Contraindications of b-blockers

Answer 35

ASTHMA, PVD, Type1 DM on insulin, bradyarrhythmias, AV abnormalities, severe depression of cardiac function

Question 36

AE of admin of Nitrates alone for angina.

Answer 36

Reflex increase in HR and contractility.

Question 37

AE of Nitrates + b-blocker or CCBs for angina.

Answer 37

Increased end-diastolic volume and increased ejection time.

Question 38

Physiological action of Ranolazine

Answer 38

Inhibits late Na+ current in cardiomyocytes

Question 39

MOA of ranolazine in angina.

Answer 39

Normalizes the repolarization of myocytes and reduces mechanical dysfunction (it inhibits the Na+ current that is enhanced in ischemic myocardium, which results in Ca overload and repol abnormalities)

Question 40

What four things does ranolazine NOT affect?

Answer 40

HR, inotropic state of myocardium, coronary blood flow, peripheral hemodynamics.

Question 41

What is the clinical use of ranolazine? (When is it used and what does it do?

Answer 41

Use for stable angina that is refactory to standard meds.

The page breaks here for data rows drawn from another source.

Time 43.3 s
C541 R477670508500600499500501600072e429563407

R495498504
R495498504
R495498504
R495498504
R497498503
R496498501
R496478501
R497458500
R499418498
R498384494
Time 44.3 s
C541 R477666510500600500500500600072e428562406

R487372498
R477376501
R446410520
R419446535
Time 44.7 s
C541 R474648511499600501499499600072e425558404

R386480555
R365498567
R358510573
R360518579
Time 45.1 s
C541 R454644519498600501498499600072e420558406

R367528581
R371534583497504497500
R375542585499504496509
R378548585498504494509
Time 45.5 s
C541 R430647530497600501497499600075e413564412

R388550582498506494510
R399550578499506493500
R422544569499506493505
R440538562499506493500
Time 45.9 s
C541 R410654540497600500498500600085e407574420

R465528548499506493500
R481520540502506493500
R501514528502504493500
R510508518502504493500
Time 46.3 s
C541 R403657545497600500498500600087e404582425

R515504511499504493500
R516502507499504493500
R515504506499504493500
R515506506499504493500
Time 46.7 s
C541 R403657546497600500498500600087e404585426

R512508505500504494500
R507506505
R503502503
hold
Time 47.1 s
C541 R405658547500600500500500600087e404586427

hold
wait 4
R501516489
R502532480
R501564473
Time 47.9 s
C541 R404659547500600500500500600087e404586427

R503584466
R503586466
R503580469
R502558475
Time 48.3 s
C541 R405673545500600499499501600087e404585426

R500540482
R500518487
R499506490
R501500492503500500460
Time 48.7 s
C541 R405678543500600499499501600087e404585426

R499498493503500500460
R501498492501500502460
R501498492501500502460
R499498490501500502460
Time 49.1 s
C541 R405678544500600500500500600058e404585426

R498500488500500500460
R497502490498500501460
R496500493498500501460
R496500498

It decreases angina episodes and improves excercise tolerance in people taking NITRATES, AMLODIPINE, OR ATENOLOL.

Question 42

Adverse effects of ranolazine.

Answer 42

QT prolongation (may trigger vent arrhythmias)
Constipation, nausea, dizziness, HA.

Question 43

What two types of drugs should not be used with ranolazine?

Answer 43

Do not use with CYP3A inhibitors (bc its metab by CYP3A4/5).
Do not use with drugs that prolong QT interval (Quinidine=antiarrhythmic or antipsychotic=thioridazine). Triggers vent arrhythmias.

Question 44

What CYP does ranolazine inhibit (and consequently, should not be used with what drugs)?

Answer 44

Inhibits CYP2D6, which increase half life of amitriptyline, fluoxetine, metoprolol, and opioid drugs

Question 45

What two things do nitrates alone increase?

Answer 45

Reflex increase in contractility

Reflex increase in HR

Question 46

What do BB or CCB alonge increase?

Answer 46

Increase EDV and Ejection time.

Question 47

Combined, what do nitrates and BB/CCB cause?

Answer 47

Decreased HR and Decreased arterial pressure.